In the early days of pining for girls I thought it so improbable that I’d ever actually land a girlfriend that I started making in-jokes about it in my diary. As a result, when I hit junior high and actually started to date a girl from my science class, I was completely dumbfounded about what to do. “I guess I should take her to a nice restaurant,” I thought. “Maybe I should get her a… a necklace?” So we sat together at lunch and awkwardly ate sandwiches at each other, until she got sick of it and asked me if I’d write her a note. A note! Shit, I could do that. I loved to write! I was twelve pages deep into a fantasy novel about a talking stick and a space goat; a note would be no problem.
But then I sat down and realized: I didn’t know anything about this girl. I knew that she was pretty and liked soccer — wait, I think it was soccer. Maybe it was floor hockey? Shit. Maybe the note should be about what she likes? No, no, I didn’t want to come off totally clueless. I’d been dating her a week; there were things I should probably have picked up on by then. Staring at the blank page, I turned on the radio, which was somehow playing Downset’s “Anger,” a song I don’t think I’ve heard even once since then. The stupid little chorused vocal part started up, and it somehow managed to serve as momentum, and I started writing the note.

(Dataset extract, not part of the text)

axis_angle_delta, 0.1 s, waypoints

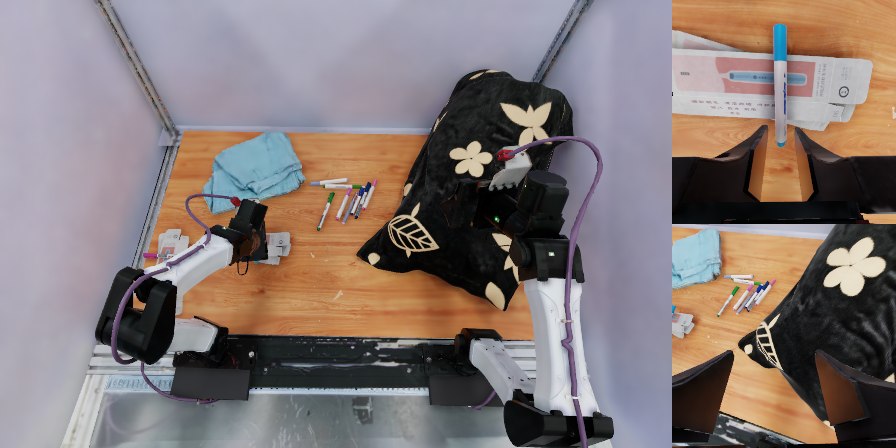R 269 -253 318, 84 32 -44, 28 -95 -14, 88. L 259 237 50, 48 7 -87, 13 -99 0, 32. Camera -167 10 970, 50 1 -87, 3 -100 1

And here’s where I made my mistake; I mistook the easy buoyancy of a song with an old-fashioned 4/4 jud jud for a way into my girlfriend’s favor. “Well, I’ll just write these lyrics down on the side so she knows I’m a cool dude who loves music,” I must have reasoned. And so, amidst two pages of absolute nothing, jotted in the margins and inserted inline, decorating the whitespace around the paragraph where I inexplicably asked her to call me by the nickname “Sugar,” I wrote the lyrics to this song. And, as is the case even today, the only lyrics I could make out were:
ANGER!
HOSTILITY TOWARDS THE OPPOSITION!!!!
AAAAANGEEERRRRRRRRRRRRRRRRRR
The next day, I handed her the note (carefully folded into a paper football, a trick I had learned from one of my female friends). A few days later, she lied and told me her mother wasn’t allowing her to date anyone. Three years later, my friend Scott, who played junior varsity hockey, told me she had asked him out the same day. And now, thirteen years later, I’m listening to this song for maybe the second time ever in my life, and all things considered, I only have one question: Why did I think this song would make me seem cool?